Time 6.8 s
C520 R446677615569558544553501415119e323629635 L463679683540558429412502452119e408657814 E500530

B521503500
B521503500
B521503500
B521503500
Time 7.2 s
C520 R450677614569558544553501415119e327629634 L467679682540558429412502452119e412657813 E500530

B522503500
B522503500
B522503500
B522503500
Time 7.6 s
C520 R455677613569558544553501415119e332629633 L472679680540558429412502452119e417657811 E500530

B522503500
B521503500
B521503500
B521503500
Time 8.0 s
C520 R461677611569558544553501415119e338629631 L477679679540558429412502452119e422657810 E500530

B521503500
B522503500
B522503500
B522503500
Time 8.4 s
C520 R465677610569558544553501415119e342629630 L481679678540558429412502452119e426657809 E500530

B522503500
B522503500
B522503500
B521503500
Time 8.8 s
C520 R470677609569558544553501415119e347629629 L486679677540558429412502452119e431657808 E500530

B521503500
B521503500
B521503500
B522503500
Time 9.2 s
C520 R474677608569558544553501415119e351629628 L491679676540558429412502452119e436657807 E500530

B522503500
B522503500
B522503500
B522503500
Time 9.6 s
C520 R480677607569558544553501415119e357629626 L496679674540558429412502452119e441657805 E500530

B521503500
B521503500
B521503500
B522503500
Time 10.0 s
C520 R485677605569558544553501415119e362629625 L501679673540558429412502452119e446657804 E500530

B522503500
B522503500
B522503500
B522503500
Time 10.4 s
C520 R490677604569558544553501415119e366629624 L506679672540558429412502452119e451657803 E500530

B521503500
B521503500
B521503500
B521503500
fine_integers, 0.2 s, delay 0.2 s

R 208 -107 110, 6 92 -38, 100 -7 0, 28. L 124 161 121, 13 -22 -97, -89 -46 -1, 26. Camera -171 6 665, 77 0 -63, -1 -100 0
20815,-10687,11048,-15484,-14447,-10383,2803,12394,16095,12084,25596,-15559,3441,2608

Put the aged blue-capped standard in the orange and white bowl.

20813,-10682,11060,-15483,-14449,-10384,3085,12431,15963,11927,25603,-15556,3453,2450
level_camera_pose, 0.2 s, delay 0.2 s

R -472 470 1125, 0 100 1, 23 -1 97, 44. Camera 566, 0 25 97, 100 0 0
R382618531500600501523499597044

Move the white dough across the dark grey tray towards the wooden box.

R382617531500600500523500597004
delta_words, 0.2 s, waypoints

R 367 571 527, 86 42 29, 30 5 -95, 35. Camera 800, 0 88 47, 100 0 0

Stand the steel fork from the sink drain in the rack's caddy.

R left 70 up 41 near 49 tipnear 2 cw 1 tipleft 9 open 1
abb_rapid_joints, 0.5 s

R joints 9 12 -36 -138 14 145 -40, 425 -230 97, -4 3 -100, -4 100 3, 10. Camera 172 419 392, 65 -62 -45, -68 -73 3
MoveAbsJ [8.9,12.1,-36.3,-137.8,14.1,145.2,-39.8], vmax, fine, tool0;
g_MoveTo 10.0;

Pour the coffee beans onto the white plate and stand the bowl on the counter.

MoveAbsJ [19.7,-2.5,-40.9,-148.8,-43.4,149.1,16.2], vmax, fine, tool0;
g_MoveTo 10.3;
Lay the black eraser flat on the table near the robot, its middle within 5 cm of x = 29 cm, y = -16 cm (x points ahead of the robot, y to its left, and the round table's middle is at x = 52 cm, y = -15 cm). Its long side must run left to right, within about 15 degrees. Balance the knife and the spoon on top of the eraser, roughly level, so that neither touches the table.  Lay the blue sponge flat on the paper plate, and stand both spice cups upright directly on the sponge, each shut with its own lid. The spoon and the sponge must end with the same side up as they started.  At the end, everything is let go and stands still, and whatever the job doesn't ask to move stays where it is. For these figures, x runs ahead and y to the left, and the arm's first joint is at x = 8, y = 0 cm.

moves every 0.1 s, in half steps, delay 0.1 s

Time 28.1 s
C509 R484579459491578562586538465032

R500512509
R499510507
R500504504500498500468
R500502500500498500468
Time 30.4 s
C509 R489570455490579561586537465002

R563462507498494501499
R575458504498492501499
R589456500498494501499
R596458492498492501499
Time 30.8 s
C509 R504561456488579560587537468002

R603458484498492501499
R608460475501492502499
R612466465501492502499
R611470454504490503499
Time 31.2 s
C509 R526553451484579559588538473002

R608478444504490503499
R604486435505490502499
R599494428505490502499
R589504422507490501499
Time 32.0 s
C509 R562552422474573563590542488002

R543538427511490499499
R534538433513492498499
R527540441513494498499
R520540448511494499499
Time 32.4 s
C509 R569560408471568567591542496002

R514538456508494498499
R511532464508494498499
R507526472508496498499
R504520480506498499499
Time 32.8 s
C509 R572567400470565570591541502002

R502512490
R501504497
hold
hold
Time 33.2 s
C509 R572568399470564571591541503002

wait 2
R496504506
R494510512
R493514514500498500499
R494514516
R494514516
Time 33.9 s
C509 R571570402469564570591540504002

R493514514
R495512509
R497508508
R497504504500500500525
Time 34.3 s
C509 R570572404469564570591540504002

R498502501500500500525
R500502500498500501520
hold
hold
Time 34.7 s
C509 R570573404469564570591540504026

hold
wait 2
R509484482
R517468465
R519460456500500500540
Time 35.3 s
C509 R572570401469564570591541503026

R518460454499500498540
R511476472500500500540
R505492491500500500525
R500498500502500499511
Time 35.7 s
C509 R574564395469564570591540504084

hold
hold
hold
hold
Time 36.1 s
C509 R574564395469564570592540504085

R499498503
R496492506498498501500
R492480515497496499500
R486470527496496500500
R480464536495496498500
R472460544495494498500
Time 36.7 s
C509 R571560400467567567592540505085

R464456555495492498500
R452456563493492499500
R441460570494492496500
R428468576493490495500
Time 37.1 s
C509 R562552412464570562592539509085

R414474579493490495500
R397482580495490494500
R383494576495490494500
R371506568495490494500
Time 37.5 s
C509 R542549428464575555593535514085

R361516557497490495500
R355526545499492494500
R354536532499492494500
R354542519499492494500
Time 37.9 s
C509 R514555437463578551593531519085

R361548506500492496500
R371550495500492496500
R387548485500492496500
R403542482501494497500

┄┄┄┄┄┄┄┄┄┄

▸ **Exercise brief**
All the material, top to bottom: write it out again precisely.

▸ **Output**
Time 6.8 s
C520 R446677615569558544553501415119e323629635 L463679683540558429412502452119e408657814 E500530

B521503500
B521503500
B521503500
B521503500
Time 7.2 s
C520 R450677614569558544553501415119e327629634 L467679682540558429412502452119e412657813 E500530

B522503500
B522503500
B522503500
B522503500
Time 7.6 s
C520 R455677613569558544553501415119e332629633 L472679680540558429412502452119e417657811 E500530

B522503500
B521503500
B521503500
B521503500
Time 8.0 s
C520 R461677611569558544553501415119e338629631 L477679679540558429412502452119e422657810 E500530

B521503500
B522503500
B522503500
B522503500
Time 8.4 s
C520 R465677610569558544553501415119e342629630 L481679678540558429412502452119e426657809 E500530

B522503500
B522503500
B522503500
B521503500
Time 8.8 s
C520 R470677609569558544553501415119e347629629 L486679677540558429412502452119e431657808 E500530

B521503500
B521503500
B521503500
B522503500
Time 9.2 s
C520 R474677608569558544553501415119e351629628 L491679676540558429412502452119e436657807 E500530

B522503500
B522503500
B522503500
B522503500
Time 9.6 s
C520 R480677607569558544553501415119e357629626 L496679674540558429412502452119e441657805 E500530

B521503500
B521503500
B521503500
B522503500
Time 10.0 s
C520 R485677605569558544553501415119e362629625 L501679673540558429412502452119e446657804 E500530

B522503500
B522503500
B522503500
B522503500
Time 10.4 s
C520 R490677604569558544553501415119e366629624 L506679672540558429412502452119e451657803 E500530

B521503500
B521503500
B521503500
B521503500
fine_integers, 0.2 s, delay 0.2 s

R 208 -107 110, 6 92 -38, 100 -7 0, 28. L 124 161 121, 13 -22 -97, -89 -46 -1, 26. Camera -171 6 665, 77 0 -63, -1 -100 0
20815,-10687,11048,-15484,-14447,-10383,2803,12394,16095,12084,25596,-15559,3441,2608

Put the aged blue-capped standard in the orange and white bowl.

20813,-10682,11060,-15483,-14449,-10384,3085,12431,15963,11927,25603,-15556,3453,2450
level_camera_pose, 0.2 s, delay 0.2 s

R -472 470 1125, 0 100 1, 23 -1 97, 44. Camera 566, 0 25 97, 100 0 0
R382618531500600501523499597044

Move the white dough across the dark grey tray towards the wooden box.

R382617531500600500523500597004
delta_words, 0.2 s, waypoints

R 367 571 527, 86 42 29, 30 5 -95, 35. Camera 800, 0 88 47, 100 0 0

Stand the steel fork from the sink drain in the rack's caddy.

R left 70 up 41 near 49 tipnear 2 cw 1 tipleft 9 open 1
abb_rapid_joints, 0.5 s

R joints 9 12 -36 -138 14 145 -40, 425 -230 97, -4 3 -100, -4 100 3, 10. Camera 172 419 392, 65 -62 -45, -68 -73 3
MoveAbsJ [8.9,12.1,-36.3,-137.8,14.1,145.2,-39.8], vmax, fine, tool0;
g_MoveTo 10.0;

Pour the coffee beans onto the white plate and stand the bowl on the counter.

MoveAbsJ [19.7,-2.5,-40.9,-148.8,-43.4,149.1,16.2], vmax, fine, tool0;
g_MoveTo 10.3;
Lay the black eraser flat on the table near the robot, its middle within 5 cm of x = 29 cm, y = -16 cm (x points ahead of the robot, y to its left, and the round table's middle is at x = 52 cm, y = -15 cm). Its long side must run left to right, within about 15 degrees. Balance the knife and the spoon on top of the eraser, roughly level, so that neither touches the table.  Lay the blue sponge flat on the paper plate, and stand both spice cups upright directly on the sponge, each shut with its own lid. The spoon and the sponge must end with the same side up as they started.  At the end, everything is let go and stands still, and whatever the job doesn't ask to move stays where it is. For these figures, x runs ahead and y to the left, and the arm's first joint is at x = 8, y = 0 cm.

moves every 0.1 s, in half steps, delay 0.1 s

Time 28.1 s
C509 R484579459491578562586538465032

R500512509
R499510507
R500504504500498500468
R500502500500498500468
Time 30.4 s
C509 R489570455490579561586537465002

R563462507498494501499
R575458504498492501499
R589456500498494501499
R596458492498492501499
Time 30.8 s
C509 R504561456488579560587537468002

R603458484498492501499
R608460475501492502499
R612466465501492502499
R611470454504490503499
Time 31.2 s
C509 R526553451484579559588538473002

R608478444504490503499
R604486435505490502499
R599494428505490502499
R589504422507490501499
Time 32.0 s
C509 R562552422474573563590542488002

R543538427511490499499
R534538433513492498499
R527540441513494498499
R520540448511494499499
Time 32.4 s
C509 R569560408471568567591542496002

R514538456508494498499
R511532464508494498499
R507526472508496498499
R504520480506498499499
Time 32.8 s
C509 R572567400470565570591541502002

R502512490
R501504497
hold
hold
Time 33.2 s
C509 R572568399470564571591541503002

wait 2
R496504506
R494510512
R493514514500498500499
R494514516
R494514516
Time 33.9 s
C509 R571570402469564570591540504002

R493514514
R495512509
R497508508
R497504504500500500525
Time 34.3 s
C509 R570572404469564570591540504002

R498502501500500500525
R500502500498500501520
hold
hold
Time 34.7 s
C509 R570573404469564570591540504026

hold
wait 2
R509484482
R517468465
R519460456500500500540
Time 35.3 s
C509 R572570401469564570591541503026

R518460454499500498540
R511476472500500500540
R505492491500500500525
R500498500502500499511
Time 35.7 s
C509 R574564395469564570591540504084

hold
hold
hold
hold
Time 36.1 s
C509 R574564395469564570592540504085

R499498503
R496492506498498501500
R492480515497496499500
R486470527496496500500
R480464536495496498500
R472460544495494498500
Time 36.7 s
C509 R571560400467567567592540505085

R464456555495492498500
R452456563493492499500
R441460570494492496500
R428468576493490495500
Time 37.1 s
C509 R562552412464570562592539509085

R414474579493490495500
R397482580495490494500
R383494576495490494500
R371506568495490494500
Time 37.5 s
C509 R542549428464575555593535514085

R361516557497490495500
R355526545499492494500
R354536532499492494500
R354542519499492494500
Time 37.9 s
C509 R514555437463578551593531519085

R361548506500492496500
R371550495500492496500
R387548485500492496500
R403542482501494497500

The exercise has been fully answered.